The Monday Book: THE RETURNED by Jason Mott

 

the returnedMy friend Susan and I were tooling through a yarn crawl in Asheville, North Carolina, and came across a library book sale.

ZIP – I was in the doors almost as fast as Susan. They had a cart of free books you could just take, and on it sat Mott’s The Returned. I watched a French television series about Revenants a couple of years ago during a crocheting jag, and sort of liked it. It was half intellectual “what if,” half horror. I’m not a big fan of horror, but those what ifs will hook me every time.

I wondered if it were the one from which the series was made, and in fact the author blurb in back said it was being made into a series.
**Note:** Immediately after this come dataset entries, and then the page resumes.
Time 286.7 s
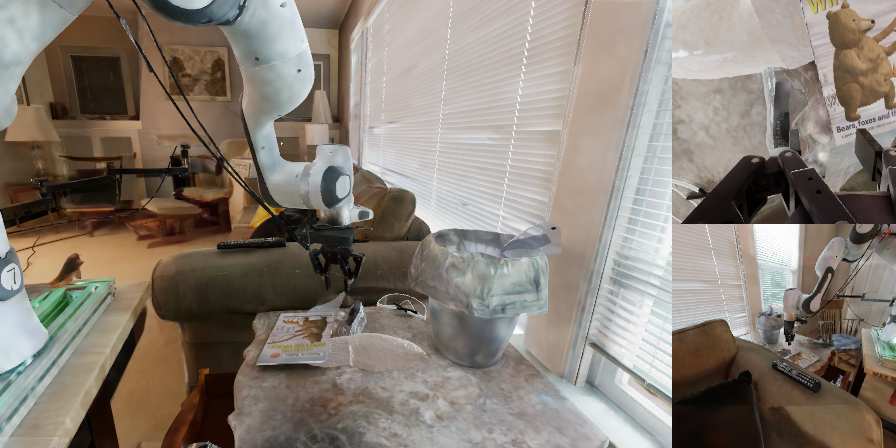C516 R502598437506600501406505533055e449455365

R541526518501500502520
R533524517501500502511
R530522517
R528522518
So I took it to compare the French (and later a really crappy American series) to the book.

Would it surprise you to know the book is much better? Also, that the French series was based on a novel of the same name, much more horror-esque, by Seth Patrick. Stephen King once said about really good fantasy writing, “You don’t have to answer all the questions. You have to tell the story.” More or less. And that’s why I like Mott’s book better. He’s not trying to scare you or shock you. He just wonders, what if?

What if your dead loved ones, or unloved ones, returned, not flesh eating or hell bringing, just walked back in and sat down to dinner and said, “Why is everyone else older? Where have I been?”

It’s an interesting book because it follows one family whose little boy drowned, but intersperses it with one-chapter vignettes of other Returneds. Like The Grapes of Wrath with the Joads and the rest.

The book is really slow getting started. About 1/3 is set-up, 1/3 is build-up and then 1/3 takes the action back down. Slowly. For a “thriller” it’s gentle.

I loved it. The writing is very poetic, casual, calm. The subject matter is weird. The conclusions are startling. And it hooks you right from the first page.

Who could ask for more from a ghost story that is pretty much literature?

 

The Monday Book: UNWIND by Neal Shusterman

So yeah, most readers have a secret fondness for at least one area of YA fiction. Mine is dystopians and fantasy. And frankly, as far as I can tell, these days all YA fantasy IS dystopian.

I picked up UNWIND by Neal Shusterman to shelve it, from a box that came in for trade. And got intrigued with the premise on the back cover, about the last American war (The Heartland War) being fought over reproductive rights. And how now life begins at conception but from 13-18 a child can  be “unwound,” body parts farmed out for all sorts of operations for all sorts of reasons. It’s a boon to the economy and really a good deal for everyone except the Unwound Kids.

And it all goes from there. The book follows three kids, one whose parents give up on him, one a ward of the state, and one a tithe, from a family who has ten kids. Shusterman actually begins the four sections of this novel with quotes from ebay, denying someone the right to sell his soul (because if it doesn’t exist it’s fraud, and if it does exist it’s body parts, which they don’t allow), another about Ukranian orphans being organ harvested in 2003 (mass grave found outside the orphanage and shut down after outrage) and a third about Einstein and consciousness.

Shusterman’s book is intended to be more terrifying than gross. It goes for the jugular. And of course it has parts that just don’t hold up, but one really needs to enter this dystopia with a little willing suspension of disbelief, or what’s the point? And once you have, it’s a lot like reading Sheri Tepper. The exquisite sarcasm crafted so carefully in the words of those who escape Unwinding, reflecting back the odd slogans about bodies and rights, is funny. Dark, but funny.

It’s a creepy book, but well-plotted, with solid characters that don’t just serve as straw men. You know the people in this novel, which makes it all the more disturbing how some of them meet their end.

Two thumbs up (both still attached, thanks) for UNWIND.